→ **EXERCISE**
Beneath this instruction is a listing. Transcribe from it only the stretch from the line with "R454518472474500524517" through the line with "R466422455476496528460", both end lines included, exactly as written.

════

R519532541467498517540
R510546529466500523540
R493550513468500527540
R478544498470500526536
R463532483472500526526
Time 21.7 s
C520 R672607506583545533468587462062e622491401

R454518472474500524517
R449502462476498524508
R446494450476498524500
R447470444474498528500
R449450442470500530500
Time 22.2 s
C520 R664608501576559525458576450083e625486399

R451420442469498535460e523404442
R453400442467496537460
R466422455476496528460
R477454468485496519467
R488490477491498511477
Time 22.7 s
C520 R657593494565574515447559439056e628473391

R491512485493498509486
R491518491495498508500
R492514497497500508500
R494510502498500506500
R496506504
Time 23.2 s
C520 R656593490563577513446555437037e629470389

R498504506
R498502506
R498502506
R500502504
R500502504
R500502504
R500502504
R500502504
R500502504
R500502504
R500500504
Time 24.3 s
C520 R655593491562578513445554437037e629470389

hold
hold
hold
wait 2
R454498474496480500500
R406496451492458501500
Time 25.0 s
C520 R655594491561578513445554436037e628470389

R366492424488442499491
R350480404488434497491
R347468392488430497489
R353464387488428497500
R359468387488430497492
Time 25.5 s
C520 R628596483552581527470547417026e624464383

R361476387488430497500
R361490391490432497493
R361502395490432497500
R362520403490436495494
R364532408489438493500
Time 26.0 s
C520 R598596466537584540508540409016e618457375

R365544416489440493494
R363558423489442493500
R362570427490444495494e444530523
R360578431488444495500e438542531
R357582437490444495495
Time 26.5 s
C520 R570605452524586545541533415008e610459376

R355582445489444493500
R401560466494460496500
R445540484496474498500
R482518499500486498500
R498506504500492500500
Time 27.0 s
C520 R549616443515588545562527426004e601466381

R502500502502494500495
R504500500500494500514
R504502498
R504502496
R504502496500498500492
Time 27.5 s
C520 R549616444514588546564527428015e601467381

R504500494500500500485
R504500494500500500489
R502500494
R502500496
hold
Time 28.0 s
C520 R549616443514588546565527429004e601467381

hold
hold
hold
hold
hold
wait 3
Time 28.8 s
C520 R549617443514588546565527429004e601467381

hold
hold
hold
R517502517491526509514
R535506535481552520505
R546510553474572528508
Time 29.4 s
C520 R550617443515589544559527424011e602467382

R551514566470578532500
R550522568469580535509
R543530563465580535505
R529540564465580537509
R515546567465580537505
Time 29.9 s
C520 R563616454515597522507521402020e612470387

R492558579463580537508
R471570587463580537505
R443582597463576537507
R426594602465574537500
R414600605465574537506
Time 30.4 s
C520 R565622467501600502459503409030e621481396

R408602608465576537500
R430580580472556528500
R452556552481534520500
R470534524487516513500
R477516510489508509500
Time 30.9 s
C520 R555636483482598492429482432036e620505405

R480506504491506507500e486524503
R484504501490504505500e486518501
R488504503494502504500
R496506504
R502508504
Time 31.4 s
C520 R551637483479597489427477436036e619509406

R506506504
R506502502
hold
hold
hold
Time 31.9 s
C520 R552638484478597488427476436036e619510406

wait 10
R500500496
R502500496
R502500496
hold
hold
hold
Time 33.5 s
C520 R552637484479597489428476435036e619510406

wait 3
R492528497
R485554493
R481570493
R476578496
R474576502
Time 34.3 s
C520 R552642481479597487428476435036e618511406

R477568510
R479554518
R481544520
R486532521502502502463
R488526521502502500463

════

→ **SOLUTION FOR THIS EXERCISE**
R454518472474500524517
R449502462476498524508
R446494450476498524500
R447470444474498528500
R449450442470500530500
Time 22.2 s
C520 R664608501576559525458576450083e625486399

R451420442469498535460e523404442
R453400442467496537460
R466422455476496528460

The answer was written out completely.